An experience that really sucked [groan]
My life as a scruffy, impoverished and blasé undergraduate is officially over: I have bought my first vacuum cleaner.
Not that my attitude or habits toward cleaning have changed, mind you. My approach to cleaning is to assume that the science of vacuuming is similar to the science of shampooing your hair: if you put it off long enough, eventually the dirt starts cleaning itself.
Of course, when it comes to shampooing and the quantity of my hair, the point is rather mute.
Nevertheless, this creative scientific approach has served me well in the past, and on those occasions when it hasn’t, game theory has come to my aid. My tolerance of dust and grime around the house is invariably higher than that of my housemates (or more recently, Fi). Thus, much like the Russians on the Eastern front in World War II, I can simply wait out the dusty Winter, confident that I won’t be the one giving way.

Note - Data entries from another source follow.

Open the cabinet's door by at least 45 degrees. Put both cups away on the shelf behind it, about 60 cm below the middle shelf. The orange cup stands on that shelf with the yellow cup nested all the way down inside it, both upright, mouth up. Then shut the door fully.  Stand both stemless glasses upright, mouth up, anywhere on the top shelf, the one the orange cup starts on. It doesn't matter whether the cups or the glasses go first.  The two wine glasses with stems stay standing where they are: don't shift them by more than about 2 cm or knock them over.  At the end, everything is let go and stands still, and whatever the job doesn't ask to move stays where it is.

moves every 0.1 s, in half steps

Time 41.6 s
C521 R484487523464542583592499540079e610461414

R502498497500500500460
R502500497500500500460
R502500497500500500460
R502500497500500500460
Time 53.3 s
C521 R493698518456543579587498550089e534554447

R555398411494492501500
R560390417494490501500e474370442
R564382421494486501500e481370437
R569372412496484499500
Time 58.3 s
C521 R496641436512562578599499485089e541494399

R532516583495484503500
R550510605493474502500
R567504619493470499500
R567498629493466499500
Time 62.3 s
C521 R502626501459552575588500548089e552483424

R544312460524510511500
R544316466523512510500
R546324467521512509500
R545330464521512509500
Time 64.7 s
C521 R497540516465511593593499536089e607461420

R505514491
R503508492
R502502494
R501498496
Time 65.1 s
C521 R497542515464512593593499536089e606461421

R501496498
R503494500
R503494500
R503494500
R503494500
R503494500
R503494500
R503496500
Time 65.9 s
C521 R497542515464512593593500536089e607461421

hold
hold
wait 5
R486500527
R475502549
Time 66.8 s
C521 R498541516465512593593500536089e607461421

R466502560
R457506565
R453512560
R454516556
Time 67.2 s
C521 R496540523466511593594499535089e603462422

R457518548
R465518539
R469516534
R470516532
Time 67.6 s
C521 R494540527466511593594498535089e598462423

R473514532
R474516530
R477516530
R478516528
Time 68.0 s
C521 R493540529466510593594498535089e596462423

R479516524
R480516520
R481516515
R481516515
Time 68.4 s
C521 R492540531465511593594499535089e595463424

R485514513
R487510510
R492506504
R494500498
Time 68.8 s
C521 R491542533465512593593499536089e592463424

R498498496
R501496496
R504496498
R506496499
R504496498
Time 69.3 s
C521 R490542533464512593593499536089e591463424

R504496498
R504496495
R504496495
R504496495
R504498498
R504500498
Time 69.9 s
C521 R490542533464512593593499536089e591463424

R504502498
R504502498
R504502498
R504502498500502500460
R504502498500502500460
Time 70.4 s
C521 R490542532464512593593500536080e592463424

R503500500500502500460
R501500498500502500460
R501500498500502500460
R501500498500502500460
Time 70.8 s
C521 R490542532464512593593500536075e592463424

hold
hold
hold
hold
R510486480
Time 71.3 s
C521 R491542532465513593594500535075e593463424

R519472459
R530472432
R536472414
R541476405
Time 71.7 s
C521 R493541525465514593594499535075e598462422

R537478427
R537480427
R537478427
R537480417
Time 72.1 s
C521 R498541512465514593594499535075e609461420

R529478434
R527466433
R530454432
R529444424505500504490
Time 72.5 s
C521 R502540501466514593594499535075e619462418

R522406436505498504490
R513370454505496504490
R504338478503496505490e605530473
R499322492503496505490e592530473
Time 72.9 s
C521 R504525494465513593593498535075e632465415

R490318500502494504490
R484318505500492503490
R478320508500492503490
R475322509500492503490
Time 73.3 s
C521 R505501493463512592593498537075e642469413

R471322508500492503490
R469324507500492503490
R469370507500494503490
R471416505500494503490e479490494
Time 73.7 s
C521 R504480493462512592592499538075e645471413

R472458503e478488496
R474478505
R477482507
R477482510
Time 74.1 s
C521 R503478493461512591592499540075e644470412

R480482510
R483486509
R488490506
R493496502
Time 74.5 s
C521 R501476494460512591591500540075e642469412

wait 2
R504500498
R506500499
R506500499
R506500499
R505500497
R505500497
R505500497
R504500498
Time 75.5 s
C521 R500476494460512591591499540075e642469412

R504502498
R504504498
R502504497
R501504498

(While I am aware that this illustration could be misread as a comparison between my girlfriend and the Nazis, I’m confident that the fact that I bought a vacuum cleaner will override any misunderstandings both now and in the foreseeable future. Money well spent.)
That being said, the process of buying a vacuum cleaner is a lot more difficult that I’d imagined. I went into it thinking I could just pick up a $50 piece of plastic that would quietly suck up the mess every once in a while and then quietly go back into my cupboard, preferably without me having to touch it throughout the process. I’d even heard of a model before – the ‘Dyson’ – and so I thought that was a good place to start.
Holy Shmoly.
It turns out that Dyson is not a model of cleaner at all, but rather a brand – or, more accurately, some sort of corporate cleaning conglomerate that somehow scams people into spending thousands of dollars to buy things that will ultimately encourage them to do more chores. For the cost of one of their vacuum cleaners, I could buy an (admittedly not very good) automobile and simply drive away from the dust. I passed.
Not that this simplified the process much. Turns out there are walls and walls of different brands and models, all with dozens of ‘different’ features that, as far as I can tell, still just clean. I thought that among all of these fancy-pants technological bells and whistles, I’d at least find one that would either clean for me, or get me a beer while I’m using it. Nothing.
In fact, the only brands I recognised at all were those that I really didn’t associate with cleaning. Given the dust on my television or the state of my fridge, it was unlikely I was going to trust a vacuum cleaner made by LG.
In the end, for those of you who are wondering, I bought an ElectroLux Something-Or-Other for $300 that is apparently ‘a good buy for a medium-range cleaner.’ Whatever. All up, a horrifying and surprisingly expensive purchasing experience that unfortunately is likely to lead to me having to use the thing in the future.
…Or perhaps not. It’s just hit me. I’m now thinking of reinventing the scientific cleaning theory in the guise of the Evolutionary Big-Bang Cleaning Theory: Basically, I put the vacuum cleaner in the midst of the dust in my living room, and watch as, where once was only the absence of light, Cleanliness emerges.
I hear this process can take billions of years. I’m prepared to wait.
She didn’t respond to your candygram and god knows what happened to that kitten you sent her!
Unbelievable! Where were these when I needed them? I can’t believe the Good Guys didn’t stock them. Still, I’ve managed to cleanse my mind of vacuum cleaners since the ordeal, and I’m not sure I’m willing to risk regressing…
Take it back!
Get an iRobot Roomba for $300 on Amazon thanks to near parity with the $US. You can even call your geeky mates over for a beer and enjoy the action!